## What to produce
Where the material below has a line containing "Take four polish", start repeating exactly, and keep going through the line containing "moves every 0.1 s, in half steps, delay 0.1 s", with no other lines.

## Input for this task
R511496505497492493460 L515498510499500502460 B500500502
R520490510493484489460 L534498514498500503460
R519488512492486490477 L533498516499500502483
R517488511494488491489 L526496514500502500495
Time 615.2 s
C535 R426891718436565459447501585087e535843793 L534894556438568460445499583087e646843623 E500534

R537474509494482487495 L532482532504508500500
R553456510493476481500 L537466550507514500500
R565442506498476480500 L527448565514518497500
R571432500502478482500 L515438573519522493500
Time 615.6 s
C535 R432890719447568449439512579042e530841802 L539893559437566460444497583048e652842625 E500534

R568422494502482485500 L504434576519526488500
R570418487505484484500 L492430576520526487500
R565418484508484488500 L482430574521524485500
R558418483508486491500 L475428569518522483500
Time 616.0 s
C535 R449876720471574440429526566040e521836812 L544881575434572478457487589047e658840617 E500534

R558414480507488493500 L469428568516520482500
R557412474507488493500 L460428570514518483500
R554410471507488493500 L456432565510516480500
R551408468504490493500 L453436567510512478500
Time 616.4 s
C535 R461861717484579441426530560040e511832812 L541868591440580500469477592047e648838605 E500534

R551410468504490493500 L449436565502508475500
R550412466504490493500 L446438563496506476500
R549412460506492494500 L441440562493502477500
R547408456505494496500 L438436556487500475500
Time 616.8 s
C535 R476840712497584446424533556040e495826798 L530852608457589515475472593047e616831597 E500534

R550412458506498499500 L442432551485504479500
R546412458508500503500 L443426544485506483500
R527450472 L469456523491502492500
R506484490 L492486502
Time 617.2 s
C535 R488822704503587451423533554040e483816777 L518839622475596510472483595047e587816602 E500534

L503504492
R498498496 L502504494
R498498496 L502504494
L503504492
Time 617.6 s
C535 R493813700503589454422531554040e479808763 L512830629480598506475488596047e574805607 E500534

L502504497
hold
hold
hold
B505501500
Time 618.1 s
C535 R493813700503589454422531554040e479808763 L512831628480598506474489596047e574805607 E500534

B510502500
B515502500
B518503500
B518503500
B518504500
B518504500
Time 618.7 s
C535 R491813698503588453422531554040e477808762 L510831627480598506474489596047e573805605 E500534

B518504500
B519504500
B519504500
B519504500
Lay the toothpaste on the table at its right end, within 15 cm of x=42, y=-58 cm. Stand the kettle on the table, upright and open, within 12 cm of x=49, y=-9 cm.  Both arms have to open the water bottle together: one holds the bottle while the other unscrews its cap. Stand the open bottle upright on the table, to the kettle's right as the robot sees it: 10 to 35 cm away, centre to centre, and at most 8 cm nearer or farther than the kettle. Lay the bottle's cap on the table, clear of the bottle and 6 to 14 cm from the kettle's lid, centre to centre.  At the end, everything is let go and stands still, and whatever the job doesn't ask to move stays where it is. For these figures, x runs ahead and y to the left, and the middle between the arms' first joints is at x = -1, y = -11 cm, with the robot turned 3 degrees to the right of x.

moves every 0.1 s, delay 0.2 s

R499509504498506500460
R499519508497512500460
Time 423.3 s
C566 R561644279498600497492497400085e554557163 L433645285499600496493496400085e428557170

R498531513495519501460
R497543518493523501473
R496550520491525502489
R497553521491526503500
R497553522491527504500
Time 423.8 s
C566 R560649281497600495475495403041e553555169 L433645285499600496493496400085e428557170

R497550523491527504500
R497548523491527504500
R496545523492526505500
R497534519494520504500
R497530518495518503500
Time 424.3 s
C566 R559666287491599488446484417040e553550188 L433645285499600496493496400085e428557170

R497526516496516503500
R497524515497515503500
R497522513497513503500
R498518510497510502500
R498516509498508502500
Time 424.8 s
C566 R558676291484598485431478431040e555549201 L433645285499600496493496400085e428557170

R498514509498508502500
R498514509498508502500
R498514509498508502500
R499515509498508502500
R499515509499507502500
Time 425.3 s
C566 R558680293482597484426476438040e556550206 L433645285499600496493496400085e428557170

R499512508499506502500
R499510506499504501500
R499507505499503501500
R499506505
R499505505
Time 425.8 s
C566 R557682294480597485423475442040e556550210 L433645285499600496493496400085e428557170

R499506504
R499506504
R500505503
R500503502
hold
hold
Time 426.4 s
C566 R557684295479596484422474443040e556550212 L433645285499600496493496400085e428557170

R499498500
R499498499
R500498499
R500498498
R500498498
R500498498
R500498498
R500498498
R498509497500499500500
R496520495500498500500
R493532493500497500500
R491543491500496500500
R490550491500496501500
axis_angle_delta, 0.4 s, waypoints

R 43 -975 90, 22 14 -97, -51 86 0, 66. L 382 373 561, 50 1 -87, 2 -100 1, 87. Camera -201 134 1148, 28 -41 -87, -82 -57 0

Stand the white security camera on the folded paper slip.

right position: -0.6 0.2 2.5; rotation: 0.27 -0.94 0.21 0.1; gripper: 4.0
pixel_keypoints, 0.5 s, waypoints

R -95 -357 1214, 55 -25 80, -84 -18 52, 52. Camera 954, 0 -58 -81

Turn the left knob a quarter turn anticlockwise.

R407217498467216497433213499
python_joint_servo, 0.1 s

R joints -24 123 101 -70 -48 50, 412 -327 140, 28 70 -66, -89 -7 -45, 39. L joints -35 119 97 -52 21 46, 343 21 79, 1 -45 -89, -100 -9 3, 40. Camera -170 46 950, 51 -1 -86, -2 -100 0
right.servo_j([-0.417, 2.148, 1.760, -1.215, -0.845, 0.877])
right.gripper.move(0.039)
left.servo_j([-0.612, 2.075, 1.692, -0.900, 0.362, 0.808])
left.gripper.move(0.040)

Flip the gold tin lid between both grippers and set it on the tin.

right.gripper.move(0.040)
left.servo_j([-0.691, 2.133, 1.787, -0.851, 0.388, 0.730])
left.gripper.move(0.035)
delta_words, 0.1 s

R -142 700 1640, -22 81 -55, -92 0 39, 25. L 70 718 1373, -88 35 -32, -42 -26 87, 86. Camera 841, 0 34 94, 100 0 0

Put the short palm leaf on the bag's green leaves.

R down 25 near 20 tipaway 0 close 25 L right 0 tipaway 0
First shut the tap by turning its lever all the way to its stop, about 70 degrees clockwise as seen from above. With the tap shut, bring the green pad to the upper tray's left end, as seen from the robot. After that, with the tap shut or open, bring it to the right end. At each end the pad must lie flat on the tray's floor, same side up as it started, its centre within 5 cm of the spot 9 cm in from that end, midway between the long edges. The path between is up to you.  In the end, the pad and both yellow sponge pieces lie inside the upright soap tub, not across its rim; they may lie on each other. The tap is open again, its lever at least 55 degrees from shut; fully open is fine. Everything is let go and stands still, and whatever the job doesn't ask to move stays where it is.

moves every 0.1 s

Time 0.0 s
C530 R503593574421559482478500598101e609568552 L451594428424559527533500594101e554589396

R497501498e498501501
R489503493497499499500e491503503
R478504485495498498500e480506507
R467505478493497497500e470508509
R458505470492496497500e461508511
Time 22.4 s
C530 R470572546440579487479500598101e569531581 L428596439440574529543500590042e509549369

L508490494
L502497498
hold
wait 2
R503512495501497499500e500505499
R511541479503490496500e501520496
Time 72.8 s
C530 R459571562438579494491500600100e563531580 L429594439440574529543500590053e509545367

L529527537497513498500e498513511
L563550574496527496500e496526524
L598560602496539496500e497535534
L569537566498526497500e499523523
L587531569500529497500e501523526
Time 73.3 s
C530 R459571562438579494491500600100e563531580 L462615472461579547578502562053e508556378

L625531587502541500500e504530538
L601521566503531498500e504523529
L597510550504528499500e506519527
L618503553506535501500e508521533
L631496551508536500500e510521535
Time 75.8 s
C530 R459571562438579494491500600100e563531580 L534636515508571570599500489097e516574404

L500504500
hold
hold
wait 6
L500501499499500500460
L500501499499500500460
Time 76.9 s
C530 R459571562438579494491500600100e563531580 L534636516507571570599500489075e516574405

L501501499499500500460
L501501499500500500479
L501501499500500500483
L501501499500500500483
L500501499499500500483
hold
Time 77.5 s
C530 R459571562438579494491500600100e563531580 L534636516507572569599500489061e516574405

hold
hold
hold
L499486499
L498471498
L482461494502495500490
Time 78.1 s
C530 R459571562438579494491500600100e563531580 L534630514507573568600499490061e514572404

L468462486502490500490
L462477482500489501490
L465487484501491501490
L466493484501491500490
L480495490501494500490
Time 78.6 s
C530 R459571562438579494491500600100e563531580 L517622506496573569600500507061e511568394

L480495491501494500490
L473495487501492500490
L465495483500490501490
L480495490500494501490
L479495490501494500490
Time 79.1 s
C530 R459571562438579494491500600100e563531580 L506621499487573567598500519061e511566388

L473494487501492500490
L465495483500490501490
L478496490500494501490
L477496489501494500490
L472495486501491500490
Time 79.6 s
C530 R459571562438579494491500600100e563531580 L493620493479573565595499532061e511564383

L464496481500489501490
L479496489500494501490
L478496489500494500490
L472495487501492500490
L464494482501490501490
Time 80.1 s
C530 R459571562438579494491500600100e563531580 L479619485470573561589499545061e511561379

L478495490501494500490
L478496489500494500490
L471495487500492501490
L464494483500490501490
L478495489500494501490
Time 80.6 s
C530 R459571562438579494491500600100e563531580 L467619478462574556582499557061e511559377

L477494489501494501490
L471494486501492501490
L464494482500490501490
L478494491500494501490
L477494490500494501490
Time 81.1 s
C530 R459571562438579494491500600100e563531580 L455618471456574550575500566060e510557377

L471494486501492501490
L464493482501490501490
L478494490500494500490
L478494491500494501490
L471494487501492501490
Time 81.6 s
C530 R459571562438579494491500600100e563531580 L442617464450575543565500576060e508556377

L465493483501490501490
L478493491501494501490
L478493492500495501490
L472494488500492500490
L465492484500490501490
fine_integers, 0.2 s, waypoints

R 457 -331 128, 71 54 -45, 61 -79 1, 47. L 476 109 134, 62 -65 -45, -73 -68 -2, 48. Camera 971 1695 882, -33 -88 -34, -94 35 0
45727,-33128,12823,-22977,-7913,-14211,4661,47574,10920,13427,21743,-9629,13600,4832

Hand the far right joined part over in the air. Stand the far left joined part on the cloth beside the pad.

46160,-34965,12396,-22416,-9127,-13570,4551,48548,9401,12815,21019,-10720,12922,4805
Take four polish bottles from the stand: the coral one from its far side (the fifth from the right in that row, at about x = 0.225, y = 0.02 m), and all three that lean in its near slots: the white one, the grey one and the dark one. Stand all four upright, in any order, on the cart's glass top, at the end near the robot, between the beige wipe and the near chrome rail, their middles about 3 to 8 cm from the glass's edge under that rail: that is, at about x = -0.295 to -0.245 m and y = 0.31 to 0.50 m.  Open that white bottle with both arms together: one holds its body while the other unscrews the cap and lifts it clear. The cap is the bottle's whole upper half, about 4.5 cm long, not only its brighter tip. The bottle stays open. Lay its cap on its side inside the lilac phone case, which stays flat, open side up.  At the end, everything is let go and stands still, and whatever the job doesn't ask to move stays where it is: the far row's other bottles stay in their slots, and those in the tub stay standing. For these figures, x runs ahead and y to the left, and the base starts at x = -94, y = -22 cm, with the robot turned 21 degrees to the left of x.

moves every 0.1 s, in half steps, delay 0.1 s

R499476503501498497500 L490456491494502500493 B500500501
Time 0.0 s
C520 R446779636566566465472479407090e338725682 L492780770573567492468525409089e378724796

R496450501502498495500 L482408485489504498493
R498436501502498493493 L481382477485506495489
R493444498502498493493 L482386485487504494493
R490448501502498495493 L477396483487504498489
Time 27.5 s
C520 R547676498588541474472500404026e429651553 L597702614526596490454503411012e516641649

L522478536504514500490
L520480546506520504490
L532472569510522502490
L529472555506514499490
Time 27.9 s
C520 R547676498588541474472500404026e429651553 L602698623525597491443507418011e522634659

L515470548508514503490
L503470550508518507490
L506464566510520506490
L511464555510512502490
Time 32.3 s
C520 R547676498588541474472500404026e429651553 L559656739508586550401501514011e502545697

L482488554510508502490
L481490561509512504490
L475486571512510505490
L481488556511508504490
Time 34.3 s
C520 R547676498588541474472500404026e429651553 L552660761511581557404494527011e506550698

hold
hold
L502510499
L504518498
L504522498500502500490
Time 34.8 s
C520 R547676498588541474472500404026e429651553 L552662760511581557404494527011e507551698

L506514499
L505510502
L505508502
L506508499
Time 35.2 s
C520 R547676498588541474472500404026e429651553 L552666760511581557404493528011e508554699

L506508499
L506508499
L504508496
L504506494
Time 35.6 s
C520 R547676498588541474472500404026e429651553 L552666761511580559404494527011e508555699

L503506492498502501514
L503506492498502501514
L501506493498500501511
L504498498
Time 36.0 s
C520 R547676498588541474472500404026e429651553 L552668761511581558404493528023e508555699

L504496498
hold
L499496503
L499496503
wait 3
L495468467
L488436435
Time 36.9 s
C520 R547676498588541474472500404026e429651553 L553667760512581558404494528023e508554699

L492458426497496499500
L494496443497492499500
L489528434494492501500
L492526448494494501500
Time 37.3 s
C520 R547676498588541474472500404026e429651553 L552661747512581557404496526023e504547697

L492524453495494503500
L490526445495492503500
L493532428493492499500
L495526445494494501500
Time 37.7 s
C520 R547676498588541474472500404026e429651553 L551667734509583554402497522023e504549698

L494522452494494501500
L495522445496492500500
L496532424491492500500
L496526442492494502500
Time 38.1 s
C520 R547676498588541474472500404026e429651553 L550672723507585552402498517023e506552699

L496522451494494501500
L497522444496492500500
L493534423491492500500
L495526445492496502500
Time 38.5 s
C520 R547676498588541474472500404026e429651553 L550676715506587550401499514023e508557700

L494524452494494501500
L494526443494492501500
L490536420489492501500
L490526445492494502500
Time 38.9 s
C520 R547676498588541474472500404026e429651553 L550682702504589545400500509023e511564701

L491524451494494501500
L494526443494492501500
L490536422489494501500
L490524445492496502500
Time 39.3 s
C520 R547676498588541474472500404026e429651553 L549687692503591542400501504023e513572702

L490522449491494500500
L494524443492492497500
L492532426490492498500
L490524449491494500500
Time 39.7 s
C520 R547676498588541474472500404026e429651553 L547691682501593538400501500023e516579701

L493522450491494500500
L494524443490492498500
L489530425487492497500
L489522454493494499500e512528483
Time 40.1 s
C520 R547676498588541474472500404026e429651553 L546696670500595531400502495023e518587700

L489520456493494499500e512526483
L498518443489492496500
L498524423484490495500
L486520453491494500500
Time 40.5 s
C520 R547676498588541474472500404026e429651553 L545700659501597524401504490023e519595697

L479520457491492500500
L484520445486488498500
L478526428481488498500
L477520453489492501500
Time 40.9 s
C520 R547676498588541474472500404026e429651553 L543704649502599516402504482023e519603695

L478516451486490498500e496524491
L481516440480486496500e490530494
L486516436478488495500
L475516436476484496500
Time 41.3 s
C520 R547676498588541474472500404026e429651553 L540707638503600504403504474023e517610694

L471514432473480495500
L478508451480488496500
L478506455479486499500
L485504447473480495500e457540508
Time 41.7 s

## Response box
Take four polish bottles from the stand: the coral one from its far side (the fifth from the right in that row, at about x = 0.225, y = 0.02 m), and all three that lean in its near slots: the white one, the grey one and the dark one. Stand all four upright, in any order, on the cart's glass top, at the end near the robot, between the beige wipe and the near chrome rail, their middles about 3 to 8 cm from the glass's edge under that rail: that is, at about x = -0.295 to -0.245 m and y = 0.31 to 0.50 m.  Open that white bottle with both arms together: one holds its body while the other unscrews the cap and lifts it clear. The cap is the bottle's whole upper half, about 4.5 cm long, not only its brighter tip. The bottle stays open. Lay its cap on its side inside the lilac phone case, which stays flat, open side up.  At the end, everything is let go and stands still, and whatever the job doesn't ask to move stays where it is: the far row's other bottles stay in their slots, and those in the tub stay standing. For these figures, x runs ahead and y to the left, and the base starts at x = -94, y = -22 cm, with the robot turned 21 degrees to the left of x.

moves every 0.1 s, in half steps, delay 0.1 s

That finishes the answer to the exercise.